Archive for May, 2009

No Bills for Nancy

Friday, May 29th, 2009 by hartmans

A while ago I was working with a client in the financial services sector. They had an online banking product. After a software upgrade, they got a confusing customer service call. A customer, we’ll call her Nancy, called up and reported that she could no longer access the online billpay portion of the site. However, she was sure that she had access because her bills kept paying. After some investigation it turned out that what she meant is that when she tried to click on the bill payments section of the site, she received a page indicating that she didn’t have the online bill pay feature. However, her periodic payments were still being deducted from her account. According to the provisioning system, she did have bill pay access, and audit records confirmed her claim that her payments were being made.

The client was concerned. Taking money out of end-user accounts without giving the user visibility into what was going on or a way to change it was problematic. Besides, she was paying for a service, and the client wanted to provide it. I got involved when the other developers were unable to reproduce the problem in the development environment. When the data set including Nancy’s information was loaded, they could see that she did in fact have access. If someone logged in as her in the development environment, then the bill payment system was available.

When the second user called with the same problem, the issue was escalated. The problem was not universal, but a small number of users reported trying to use online payments and getting the page indicating they did not have the service even when they did.

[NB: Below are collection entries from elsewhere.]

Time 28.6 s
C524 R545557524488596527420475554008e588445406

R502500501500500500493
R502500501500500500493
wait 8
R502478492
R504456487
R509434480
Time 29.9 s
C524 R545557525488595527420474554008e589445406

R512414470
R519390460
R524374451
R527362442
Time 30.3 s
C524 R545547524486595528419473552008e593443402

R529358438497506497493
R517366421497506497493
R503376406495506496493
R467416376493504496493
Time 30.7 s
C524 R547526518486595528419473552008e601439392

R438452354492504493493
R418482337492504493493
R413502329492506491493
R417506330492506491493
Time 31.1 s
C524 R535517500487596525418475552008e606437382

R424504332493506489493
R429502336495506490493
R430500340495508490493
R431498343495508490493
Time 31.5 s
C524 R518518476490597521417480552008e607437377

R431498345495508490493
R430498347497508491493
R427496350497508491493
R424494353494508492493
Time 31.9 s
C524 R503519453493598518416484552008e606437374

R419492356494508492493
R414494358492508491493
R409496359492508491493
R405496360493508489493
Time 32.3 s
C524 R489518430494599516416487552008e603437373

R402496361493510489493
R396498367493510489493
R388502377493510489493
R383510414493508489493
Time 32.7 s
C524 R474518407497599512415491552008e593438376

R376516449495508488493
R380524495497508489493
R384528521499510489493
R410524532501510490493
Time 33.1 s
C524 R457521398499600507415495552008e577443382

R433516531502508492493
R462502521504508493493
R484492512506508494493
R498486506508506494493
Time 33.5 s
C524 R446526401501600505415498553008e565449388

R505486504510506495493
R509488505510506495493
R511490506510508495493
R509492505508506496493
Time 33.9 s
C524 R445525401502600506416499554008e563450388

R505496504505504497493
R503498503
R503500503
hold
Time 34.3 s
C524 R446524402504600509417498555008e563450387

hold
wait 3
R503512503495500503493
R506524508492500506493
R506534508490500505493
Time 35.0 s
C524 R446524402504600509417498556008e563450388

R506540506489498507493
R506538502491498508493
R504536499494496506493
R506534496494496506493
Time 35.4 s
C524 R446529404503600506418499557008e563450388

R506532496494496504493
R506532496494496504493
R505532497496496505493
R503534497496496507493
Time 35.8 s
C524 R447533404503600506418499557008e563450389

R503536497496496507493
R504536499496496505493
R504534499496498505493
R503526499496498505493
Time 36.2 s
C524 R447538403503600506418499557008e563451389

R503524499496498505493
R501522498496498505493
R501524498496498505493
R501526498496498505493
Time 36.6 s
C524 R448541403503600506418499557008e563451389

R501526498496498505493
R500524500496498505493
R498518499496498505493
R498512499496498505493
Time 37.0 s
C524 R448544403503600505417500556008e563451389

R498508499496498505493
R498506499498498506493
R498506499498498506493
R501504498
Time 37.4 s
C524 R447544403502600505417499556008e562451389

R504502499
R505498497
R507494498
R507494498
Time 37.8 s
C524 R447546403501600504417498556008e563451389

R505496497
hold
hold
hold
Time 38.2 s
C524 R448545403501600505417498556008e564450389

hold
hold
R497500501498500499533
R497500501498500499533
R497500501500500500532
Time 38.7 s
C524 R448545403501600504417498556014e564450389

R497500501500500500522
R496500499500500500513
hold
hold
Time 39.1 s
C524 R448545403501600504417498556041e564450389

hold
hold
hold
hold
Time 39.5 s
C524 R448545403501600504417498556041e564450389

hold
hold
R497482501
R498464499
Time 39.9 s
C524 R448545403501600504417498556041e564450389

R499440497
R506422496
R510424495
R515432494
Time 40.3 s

We still were not able to reproduce on the development environment. We were focusing on whether there was some sort of release engineering error that had caused a problem to creep into the production environment. We could easily create a fresh instance of the development code (although not the supporting database) and that didn’t cause the problem to appear. Our system was interpreted and the access control logic was isolated from the operating system or hardware. So, while we acknowledged the possibility of a problem in that area, we didn’t think that development running on Alpha while production was running on newer Sparc hardware would be the issue.

We looked very closely at the code that decided whether to display the online payments page. We did find a few problems, but none should have caused this bug. For example, the system had a concept of an individual account and a business account. an individual account could be given access to a business account for auditing and dual control reasons. However we did not support using an individual account to access the payments section of a business account. So, there was logic to make sure that the login ID of the user matched the login ID of the resource being accessed. This check would always return true because it used a numeric comparison rather than a string comparison.

While going over the situation someone joked that we could just ask people to change their name: the problem only seemed to happen for users named Nancy. I heard this description and looked at the users who had reported the problem. Sure enough, all named Nancy. How do you get a name dependent bug in access control? Surely this was just sampling error.

What’s special about Nancy? Well, it starts with “nan” as in not-a-number. Surely, though, that shouldn’t affect anything. Unless . . . I logged into a development and production server. Sure enough, on production, “nan+0″ evaluated to “nan”. On development, “nan+0″ evaluated to “0″. Apparently whatever the interpreter was using to read numbers respected nan on Sparc but not alpha. Still, how could this be our issue?

Then I remembered that numeric comparison instead of the string comparison. You see there are two cases where using a numeric comparison to compare strings is not true. The first is when the string represents the number zero. The second is when it represents nan. Sure enough, with a two character change and a lot of paperwork, the Nancies gained access to their payments.

I really love the story of this bug, so I’m sharing it here. People have tried to find a moral in “No Bills for Nancy,” over the years. “This shows the value of static type checking!” some have said. “This shows the critical importance of having identical test environments,” others have said. “If you had the right development methodology, this wouldn’t happen!” others have said.

In some sense, that’s all true. However I’ve found that no matter how good your testing, no matter how good your practices, Nancy is out there lurking, ready to demonstrate that there is some facet of the system that we do not understand. Really, though, Mark Twain had the right answer. It’s a good story; enjoy it for itself.